Getting away with Cheap Software

Cheap software has a lot of advantages. On a first glance it seems that cheap means low risk (unless you’re buying cheap explosives, but software is usually not that dangerous). If you don’t invest a lot in software you don’t have to write off a lot of money in case of a pivot. BUT, if you invest too little into software you do take risks. Possibilities are that you:

  • end up having a much higher TCO because of the poor maintainability,
  • fail on execution because changes in strategy take too long to implement,
  • users notice the poor quality and conversion is low or
  • you cannot find developers that want to join and help scale the team.

So how do you find the balance between the dead cheap, but suboptimal on one side and the pristine solution that you pay through the nose for?

Lower the budget

It might seem trivial, but it’s the most important step. If you want high quality, the last thing you should do is throw with money. Budgets work the same as storage rooms.
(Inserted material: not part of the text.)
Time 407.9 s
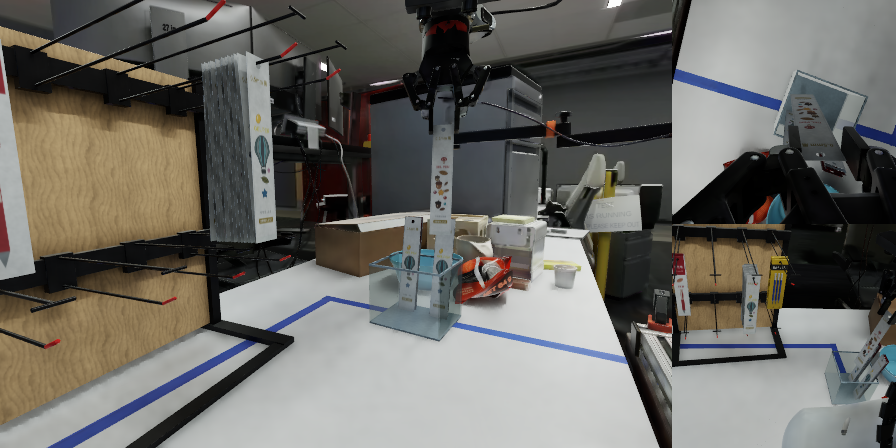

If there is more space, it will fill up before you know it with stuff that you don’t really need.

So set a low budget, and add more slowly and only once you know that you’re on the right track.

Focus your features

The stuff that you don’t need is actually lowering the quality for your users. Instead of worrying about getting all the features you dreamed up, worry about getting the next one exactly right. Ask why 5 times and make sure you’re solving the root cause, not peripherals and more often than not, after doing the most important next feature exactly right, three other features become less important.

Clean up

In an earlier blog I suggested to solve problems by removing features. It’s essential that the set of features, the source code, the documentation etc stay clean. The cleaner you can keep things, the faster you you can respond to change. This has a significant effect on the cost of change, which is the most important cost driver in software development.

Invest only in better working software

There are many technical people that will not like what they see when they look at your code. They will invariably suggest that you refactor, upgrade, or even rewrite. They are not necessarily wrong of course, but if you force the issue and only pay for improvements in your business implementation, you will end up spending less on better software.

If the software is really that bad, there is always a business case for the technical improvements. To name some examples:

  • if we do this we need less hardware
  • after this refactoring we can run on multiple nodes
  • by upgrading we can reduce the memory consumption an have a higher uptime

Forcing developers to come up with these business cases focusses the investment on advantages that pay off. Switching from Java to Scala and back again doesn’t bring anything else than developer targeted marketing. Which might be fine, but you should know what you’re signing up for in advance.